After you have all inline assembly instructions in place you can first call the methods with the instructions for them to write their binary representation and next call AssemblerProgram's getProgram() method to get the actual machine code stored in the returned byte array. The resulting bytes can be written to the boot sector using appropriate tools.

And, of course, this example shouldn't be considered as a good bootloader. It's just an example of a very simple bootloader, written in Java, which is able to load in memory a small image of 16-bit code and jump to it (do not forget offset register values).

What's next.

For the code above to work it is required to download some code.

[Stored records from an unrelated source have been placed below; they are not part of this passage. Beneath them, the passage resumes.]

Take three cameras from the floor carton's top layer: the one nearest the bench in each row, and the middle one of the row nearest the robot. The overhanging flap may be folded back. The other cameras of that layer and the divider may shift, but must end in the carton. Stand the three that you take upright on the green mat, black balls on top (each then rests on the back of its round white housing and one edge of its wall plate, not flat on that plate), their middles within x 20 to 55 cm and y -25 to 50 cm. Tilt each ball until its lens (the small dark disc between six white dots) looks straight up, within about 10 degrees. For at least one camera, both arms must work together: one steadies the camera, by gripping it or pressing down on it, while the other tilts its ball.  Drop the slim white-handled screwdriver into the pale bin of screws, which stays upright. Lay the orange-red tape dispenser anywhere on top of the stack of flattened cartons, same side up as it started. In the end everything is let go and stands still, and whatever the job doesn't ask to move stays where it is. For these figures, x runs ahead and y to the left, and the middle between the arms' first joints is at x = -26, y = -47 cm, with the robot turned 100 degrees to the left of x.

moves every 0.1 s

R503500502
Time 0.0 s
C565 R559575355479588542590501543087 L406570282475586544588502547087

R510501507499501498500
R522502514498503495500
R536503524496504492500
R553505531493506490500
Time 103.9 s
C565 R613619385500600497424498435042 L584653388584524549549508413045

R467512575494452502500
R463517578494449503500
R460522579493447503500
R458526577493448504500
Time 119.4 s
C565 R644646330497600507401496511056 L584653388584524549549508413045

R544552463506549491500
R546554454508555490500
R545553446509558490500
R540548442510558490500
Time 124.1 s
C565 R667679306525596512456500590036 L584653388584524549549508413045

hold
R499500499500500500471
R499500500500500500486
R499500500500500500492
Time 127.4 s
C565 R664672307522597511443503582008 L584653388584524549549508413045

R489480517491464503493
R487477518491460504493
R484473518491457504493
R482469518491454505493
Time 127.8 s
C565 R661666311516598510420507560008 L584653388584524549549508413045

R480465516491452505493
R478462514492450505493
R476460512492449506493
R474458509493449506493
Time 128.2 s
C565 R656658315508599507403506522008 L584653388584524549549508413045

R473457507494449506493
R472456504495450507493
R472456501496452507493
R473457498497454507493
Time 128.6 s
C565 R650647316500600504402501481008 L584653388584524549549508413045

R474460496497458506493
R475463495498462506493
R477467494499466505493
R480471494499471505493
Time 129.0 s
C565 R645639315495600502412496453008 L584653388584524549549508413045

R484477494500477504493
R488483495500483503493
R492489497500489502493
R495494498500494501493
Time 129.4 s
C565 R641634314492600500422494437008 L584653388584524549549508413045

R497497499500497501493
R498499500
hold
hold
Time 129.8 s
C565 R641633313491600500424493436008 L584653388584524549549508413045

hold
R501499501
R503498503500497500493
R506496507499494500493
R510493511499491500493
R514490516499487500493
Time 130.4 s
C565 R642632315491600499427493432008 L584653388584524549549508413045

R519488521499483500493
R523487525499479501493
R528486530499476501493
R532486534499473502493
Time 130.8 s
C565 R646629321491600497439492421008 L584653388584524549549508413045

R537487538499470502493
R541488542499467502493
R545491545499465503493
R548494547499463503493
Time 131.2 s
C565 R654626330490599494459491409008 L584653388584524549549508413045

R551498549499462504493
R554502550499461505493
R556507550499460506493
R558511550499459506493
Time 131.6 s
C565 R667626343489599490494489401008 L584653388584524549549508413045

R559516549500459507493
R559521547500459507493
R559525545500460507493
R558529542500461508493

But the general direction of next step is towards the OS logic being defined as a more familiar Java program. The inline assembly shouldn't be used if there's no other way to define required logic. For it to be the case we need the translation phase. It is possible to compile Java code using GCC (GCJ) compiler, but it leads us to the area of C programmers with it's code formats, call conventions and a lot of compiler settings. The second option is to invent your own compiler. It's not so hard and in it's simplest form can be done just by translation of every Java bytecode in the assembly form. Example of such simple compiler also is included in the download, mentioned above. Beside of the translation the compiler allows to inline some assembly code and to invoke it from pure Java program. Also it worth to note the AssemblerProgramm class is able to produce 32 and 64 bit code and if you look at the package org.jembryos.boot.image._native.x86, and the BootRecordCode class (part of jEmbryoBootstrap project), then it is possible to find some examples that can help you to understand the tool better.